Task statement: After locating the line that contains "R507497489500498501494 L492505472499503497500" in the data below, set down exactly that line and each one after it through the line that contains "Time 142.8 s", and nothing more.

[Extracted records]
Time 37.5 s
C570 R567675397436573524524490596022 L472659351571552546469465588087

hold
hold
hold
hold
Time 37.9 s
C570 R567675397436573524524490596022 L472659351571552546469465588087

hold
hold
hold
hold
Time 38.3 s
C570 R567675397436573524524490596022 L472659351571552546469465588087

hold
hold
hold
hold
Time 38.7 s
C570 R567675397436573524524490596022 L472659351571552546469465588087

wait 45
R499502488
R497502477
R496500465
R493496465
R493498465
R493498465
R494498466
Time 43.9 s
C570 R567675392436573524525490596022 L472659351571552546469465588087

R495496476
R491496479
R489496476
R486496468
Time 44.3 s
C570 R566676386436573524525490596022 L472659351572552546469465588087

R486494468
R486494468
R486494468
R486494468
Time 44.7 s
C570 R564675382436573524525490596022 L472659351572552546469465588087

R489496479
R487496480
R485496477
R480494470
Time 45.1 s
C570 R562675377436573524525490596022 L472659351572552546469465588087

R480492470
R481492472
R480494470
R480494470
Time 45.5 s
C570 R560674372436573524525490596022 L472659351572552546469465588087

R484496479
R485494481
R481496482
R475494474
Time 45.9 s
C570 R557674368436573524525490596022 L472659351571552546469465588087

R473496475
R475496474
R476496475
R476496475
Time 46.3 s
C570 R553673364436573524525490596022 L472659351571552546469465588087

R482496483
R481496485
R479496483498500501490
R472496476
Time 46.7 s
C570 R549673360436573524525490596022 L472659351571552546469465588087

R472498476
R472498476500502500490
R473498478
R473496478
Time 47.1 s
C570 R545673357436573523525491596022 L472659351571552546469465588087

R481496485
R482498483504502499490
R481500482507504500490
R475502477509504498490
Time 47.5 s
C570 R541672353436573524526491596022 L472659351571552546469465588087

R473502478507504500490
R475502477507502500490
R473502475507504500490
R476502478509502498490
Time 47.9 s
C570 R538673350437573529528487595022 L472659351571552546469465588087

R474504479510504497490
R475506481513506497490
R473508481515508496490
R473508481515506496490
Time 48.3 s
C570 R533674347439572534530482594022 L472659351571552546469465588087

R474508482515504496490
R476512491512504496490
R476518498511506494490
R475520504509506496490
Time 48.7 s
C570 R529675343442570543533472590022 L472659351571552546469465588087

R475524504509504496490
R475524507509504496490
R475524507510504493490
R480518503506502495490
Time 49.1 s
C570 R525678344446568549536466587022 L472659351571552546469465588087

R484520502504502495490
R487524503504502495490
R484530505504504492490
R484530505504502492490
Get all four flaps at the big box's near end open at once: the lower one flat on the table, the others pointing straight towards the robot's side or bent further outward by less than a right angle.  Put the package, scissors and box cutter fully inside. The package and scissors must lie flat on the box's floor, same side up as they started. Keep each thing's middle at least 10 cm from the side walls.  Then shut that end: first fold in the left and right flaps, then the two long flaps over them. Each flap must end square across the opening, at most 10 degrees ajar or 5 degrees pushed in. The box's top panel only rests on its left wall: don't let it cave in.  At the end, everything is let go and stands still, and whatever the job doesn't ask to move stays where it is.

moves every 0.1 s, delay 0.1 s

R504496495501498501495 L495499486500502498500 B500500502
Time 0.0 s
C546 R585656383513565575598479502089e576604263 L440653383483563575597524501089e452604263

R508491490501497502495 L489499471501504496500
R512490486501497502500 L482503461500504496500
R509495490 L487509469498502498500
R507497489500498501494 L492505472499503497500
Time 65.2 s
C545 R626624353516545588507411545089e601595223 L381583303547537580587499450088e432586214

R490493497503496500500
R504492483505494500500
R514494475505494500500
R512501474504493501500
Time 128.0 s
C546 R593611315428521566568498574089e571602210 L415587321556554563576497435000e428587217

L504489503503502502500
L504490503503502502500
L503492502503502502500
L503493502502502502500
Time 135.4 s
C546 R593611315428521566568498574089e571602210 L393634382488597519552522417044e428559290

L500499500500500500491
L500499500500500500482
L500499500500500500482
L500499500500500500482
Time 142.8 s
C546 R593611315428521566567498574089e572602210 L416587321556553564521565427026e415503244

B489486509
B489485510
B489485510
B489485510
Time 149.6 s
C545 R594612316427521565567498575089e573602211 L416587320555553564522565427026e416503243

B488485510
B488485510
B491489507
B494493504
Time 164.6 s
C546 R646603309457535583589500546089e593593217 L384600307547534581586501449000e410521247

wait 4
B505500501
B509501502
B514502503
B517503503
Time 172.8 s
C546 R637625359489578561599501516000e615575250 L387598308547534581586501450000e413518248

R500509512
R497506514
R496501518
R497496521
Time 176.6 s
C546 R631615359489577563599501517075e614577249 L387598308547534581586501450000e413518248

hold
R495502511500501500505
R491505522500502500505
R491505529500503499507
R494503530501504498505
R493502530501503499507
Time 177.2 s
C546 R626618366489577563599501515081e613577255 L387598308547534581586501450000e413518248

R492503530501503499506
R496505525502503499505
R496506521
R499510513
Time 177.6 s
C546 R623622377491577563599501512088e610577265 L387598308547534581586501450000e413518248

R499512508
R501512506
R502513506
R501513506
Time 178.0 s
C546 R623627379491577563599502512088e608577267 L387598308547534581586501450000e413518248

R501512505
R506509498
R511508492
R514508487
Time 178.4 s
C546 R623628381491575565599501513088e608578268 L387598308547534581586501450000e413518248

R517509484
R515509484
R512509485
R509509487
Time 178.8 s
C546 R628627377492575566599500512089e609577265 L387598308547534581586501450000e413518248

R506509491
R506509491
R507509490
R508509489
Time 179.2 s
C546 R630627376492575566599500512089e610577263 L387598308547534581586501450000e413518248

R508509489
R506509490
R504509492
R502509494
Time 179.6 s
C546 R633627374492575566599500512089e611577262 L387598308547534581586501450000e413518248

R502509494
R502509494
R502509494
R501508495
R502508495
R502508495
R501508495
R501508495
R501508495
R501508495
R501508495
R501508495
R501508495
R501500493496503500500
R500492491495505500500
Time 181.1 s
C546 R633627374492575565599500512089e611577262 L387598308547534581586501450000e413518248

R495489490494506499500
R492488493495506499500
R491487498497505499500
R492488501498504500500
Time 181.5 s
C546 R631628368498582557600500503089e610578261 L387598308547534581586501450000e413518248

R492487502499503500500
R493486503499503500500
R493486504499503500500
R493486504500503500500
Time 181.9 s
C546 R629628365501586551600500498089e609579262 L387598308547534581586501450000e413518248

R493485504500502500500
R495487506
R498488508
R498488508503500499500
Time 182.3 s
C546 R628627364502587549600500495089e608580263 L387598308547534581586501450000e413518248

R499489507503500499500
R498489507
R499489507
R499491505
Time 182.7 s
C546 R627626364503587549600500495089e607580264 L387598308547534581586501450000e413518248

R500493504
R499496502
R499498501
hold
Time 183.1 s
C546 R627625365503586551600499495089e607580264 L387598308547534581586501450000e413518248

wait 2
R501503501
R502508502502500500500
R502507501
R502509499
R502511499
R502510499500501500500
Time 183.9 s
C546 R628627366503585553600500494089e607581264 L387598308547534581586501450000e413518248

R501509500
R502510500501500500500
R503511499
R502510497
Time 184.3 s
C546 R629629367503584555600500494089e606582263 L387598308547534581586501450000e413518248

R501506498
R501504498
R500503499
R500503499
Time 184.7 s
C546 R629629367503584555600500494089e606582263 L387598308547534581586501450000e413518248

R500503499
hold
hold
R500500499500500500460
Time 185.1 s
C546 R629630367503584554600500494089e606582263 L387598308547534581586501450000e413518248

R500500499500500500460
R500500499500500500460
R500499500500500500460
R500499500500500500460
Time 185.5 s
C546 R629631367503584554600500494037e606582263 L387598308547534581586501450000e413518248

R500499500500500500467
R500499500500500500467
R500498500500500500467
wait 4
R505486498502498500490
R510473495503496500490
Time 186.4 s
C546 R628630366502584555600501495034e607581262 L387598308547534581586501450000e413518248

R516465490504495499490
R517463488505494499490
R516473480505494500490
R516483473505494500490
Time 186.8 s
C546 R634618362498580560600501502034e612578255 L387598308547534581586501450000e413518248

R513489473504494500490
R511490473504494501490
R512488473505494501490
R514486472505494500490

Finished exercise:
R507497489500498501494 L492505472499503497500
Time 65.2 s
C545 R626624353516545588507411545089e601595223 L381583303547537580587499450088e432586214

R490493497503496500500
R504492483505494500500
R514494475505494500500
R512501474504493501500
Time 128.0 s
C546 R593611315428521566568498574089e571602210 L415587321556554563576497435000e428587217

L504489503503502502500
L504490503503502502500
L503492502503502502500
L503493502502502502500
Time 135.4 s
C546 R593611315428521566568498574089e571602210 L393634382488597519552522417044e428559290

L500499500500500500491
L500499500500500500482
L500499500500500500482
L500499500500500500482
Time 142.8 s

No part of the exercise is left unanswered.